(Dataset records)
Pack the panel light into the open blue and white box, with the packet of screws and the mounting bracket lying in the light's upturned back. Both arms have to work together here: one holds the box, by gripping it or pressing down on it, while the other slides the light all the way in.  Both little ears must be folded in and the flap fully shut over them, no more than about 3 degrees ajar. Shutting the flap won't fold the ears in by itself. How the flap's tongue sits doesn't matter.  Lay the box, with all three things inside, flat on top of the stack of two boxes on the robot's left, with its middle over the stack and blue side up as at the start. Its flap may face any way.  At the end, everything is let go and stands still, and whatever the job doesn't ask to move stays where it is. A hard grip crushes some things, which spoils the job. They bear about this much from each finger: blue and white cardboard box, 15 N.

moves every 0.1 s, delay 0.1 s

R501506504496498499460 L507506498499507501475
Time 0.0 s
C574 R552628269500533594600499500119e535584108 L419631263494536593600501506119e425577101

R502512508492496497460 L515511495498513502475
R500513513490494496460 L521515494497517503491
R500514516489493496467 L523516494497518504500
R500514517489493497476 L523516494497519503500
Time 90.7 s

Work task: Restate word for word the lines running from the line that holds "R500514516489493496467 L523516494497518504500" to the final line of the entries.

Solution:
R500514516489493496467 L523516494497518504500
R500514517489493497476 L523516494497519503500
Time 90.7 s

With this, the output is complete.